Welcome! This is all part of my master thesis at TU Delft, where I try to introduce some perception-based personalization to the process of Query by Example for experience items, such as books and movies, in E-Commerce platforms. This means that users can select an example movie and get similar movies back, but they can choose (to a certain extent) on why the results are similar to the example provided. These experience items are best described by how we perceive them (this book is intense and realistic, or that's a funny and "feel-good" movie), and perception is subjective, so we should be able to select the perception we agree with.
Why do I consider this useful? Well, when we look for experience items like movies or books, most of the times we only know the title of items that what we have already seen or read, or if someone recommended it. But if we want something new for us, we have to explore vast collections of unknown items...where to start? With something that we like! And if we can tune the search by selecting the reason why we liked that item in the first place, we have a better chance of finding something interesting.

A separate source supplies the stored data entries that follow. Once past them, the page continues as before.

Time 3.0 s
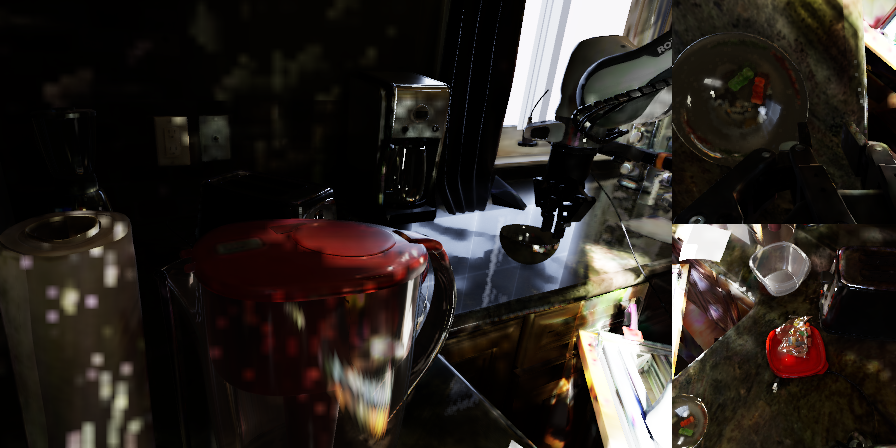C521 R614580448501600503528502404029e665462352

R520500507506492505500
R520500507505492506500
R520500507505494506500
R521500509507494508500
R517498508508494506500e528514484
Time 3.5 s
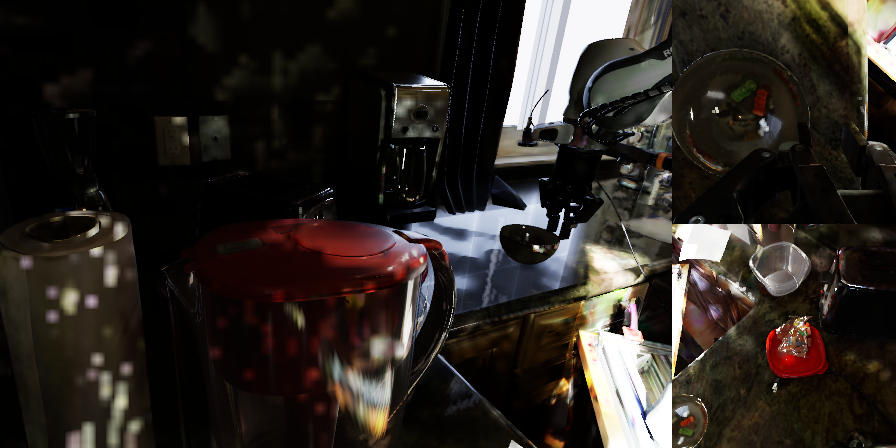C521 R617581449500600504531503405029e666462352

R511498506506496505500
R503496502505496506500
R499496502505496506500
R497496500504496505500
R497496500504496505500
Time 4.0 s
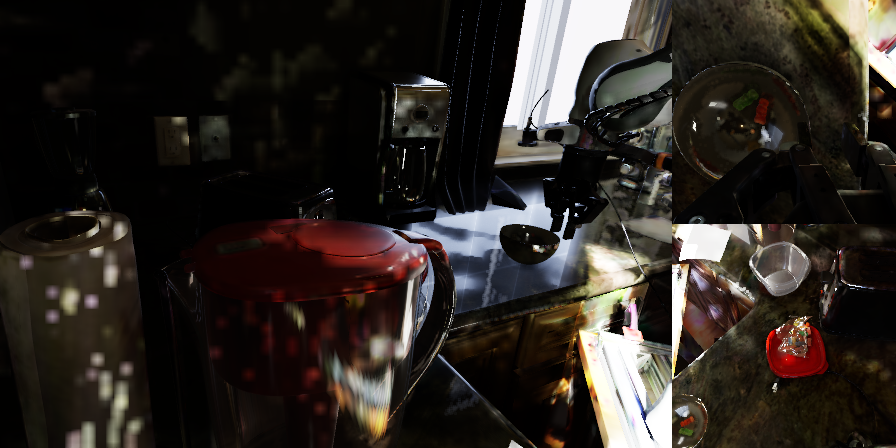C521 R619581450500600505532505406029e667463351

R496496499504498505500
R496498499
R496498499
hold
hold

For instance, let's say you want to watch something like the Green Mile because it's a good book adaptation with a great story, it doesn't matter if it's very touching and emotional, or if it's a nice and long movie with top-level actors. If you go right now to Netflix or Amazon, trying to find something similar, odds are you'll get any number of T. Hanks movies, along with other movies that people also watched, like Shawshank Redemption. That's great, but not what you're looking for. Furthermore, these systems give no reason behind those similar movies...it's a secret, man. Instead, what I'm trying to do is to show 9 similar movies, and tell you "these 3 are similar because they are also touching and emotional, these 3 are also book adaptations with a great story, and these 3 are also long movies with superior cast" (I know, that last example is a bit weird but it's what the prototype actually did ¯\_(ツ)_/¯ ). Then you can decide which way to go, for example Patriot Games is similar because it's also well adapted from a novel and the story is great. It's an action film about spies, not a drama in jail, but it comes from a book!

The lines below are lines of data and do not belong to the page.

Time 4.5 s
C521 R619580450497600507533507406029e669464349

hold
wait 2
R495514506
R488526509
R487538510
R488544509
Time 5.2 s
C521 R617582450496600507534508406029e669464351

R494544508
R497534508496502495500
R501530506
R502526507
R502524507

The challenge with perception is that it is subjective, it varies for everyone and for every item, so it's hard to model it for a database. we can't just decide how people will perceive this book, if players agree that the new gameplay of this videogame is actually engaging, etc. Fortunately, we can find users' perceptions for these items in social media feedback, in particular, we take advantage of user reviews. Users describe their experience with the item, and how they rate those perceptual features I keep talking about:
- This movie is hilarious, I love it -> humor: 10/10
- The story is amazing, the suspense will keep you on the edge of your seat -> story = 9/10, suspense = 8/10
To extract this features and their values, we can use Natural Language Processing methods, that leverage onthologies, mathematical models, machine learning, deep learning, and many, many other tools. We assume they work well enough for our purpose, and researchers will likely keep working on them and improving their performance, so good for them and for us. We have a numerical representation, or Perceptual Tuple, for every feedback document or review, now what?

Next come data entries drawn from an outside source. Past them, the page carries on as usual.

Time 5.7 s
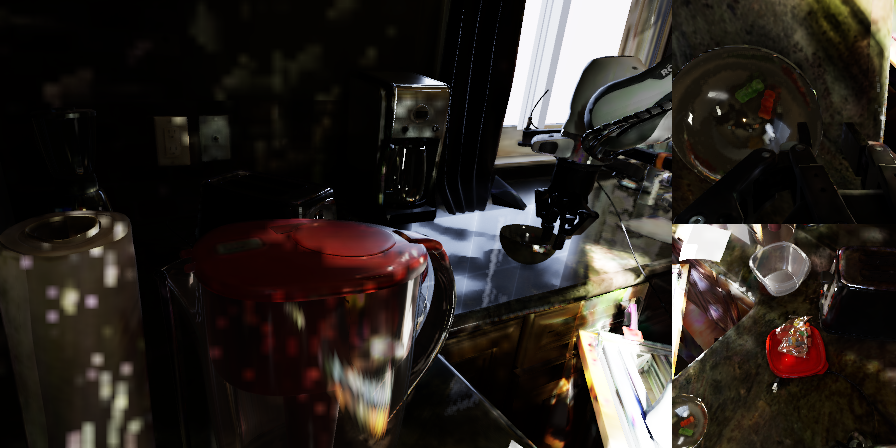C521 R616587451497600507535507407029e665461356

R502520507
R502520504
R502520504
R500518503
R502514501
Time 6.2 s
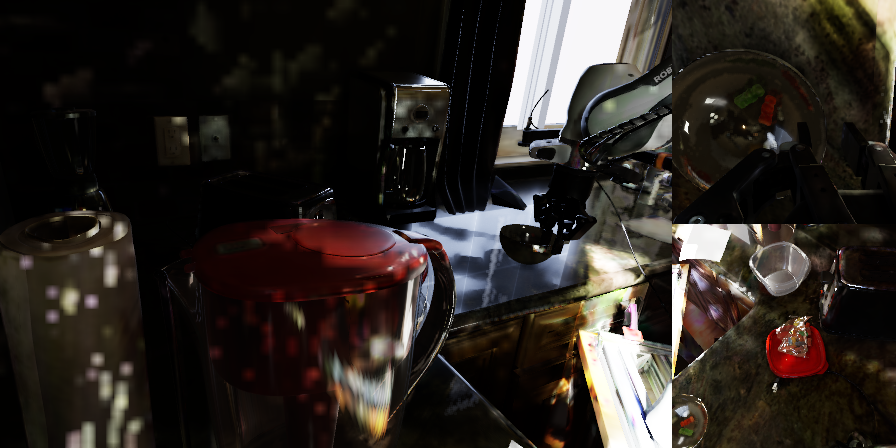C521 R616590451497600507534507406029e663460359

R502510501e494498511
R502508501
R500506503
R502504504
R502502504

The next step is to make sense of hundreds or thousands of Perceptual Tuples for every item. We argue that while every PT represents a single review, not all reviews have a completely individual experience, but they share some common perspective, they are...Shared Perspectives! This is the killer feature, we group together similar PTs, instead taking the average or adding all the values for the item into one (like systems do today). If we select a central Tuple from each Shared Perspective, we can use those Shared Perspective Tuples to find movies that were perceived in a similar way by the users, awesome!
The process can be simplified to be quite straightforward, if we can encode user feedback (such as reviews) into Perceptual Tuples(PT), and we apply a clustering algorithm on the PTs for every item, we get Shared Perspectives (SPs). Then the Shared Perspective Tuples, center of those SPs, can be the representation of the item in a Query by Example, so a system is able to find the items with most similar experiences by users.
Feel free to check the Wiki or even the thesis report for more!
Disclaimer: The code is not optimal, many for loops could be lambdas, some lists would be better as some special dictionary, etc. But during the processing and implementation I wasn't feeling very adventurous (like using a calculator to do 2+2 in a test, just to be sure). I'll be working on this continuously, maybe you can help too!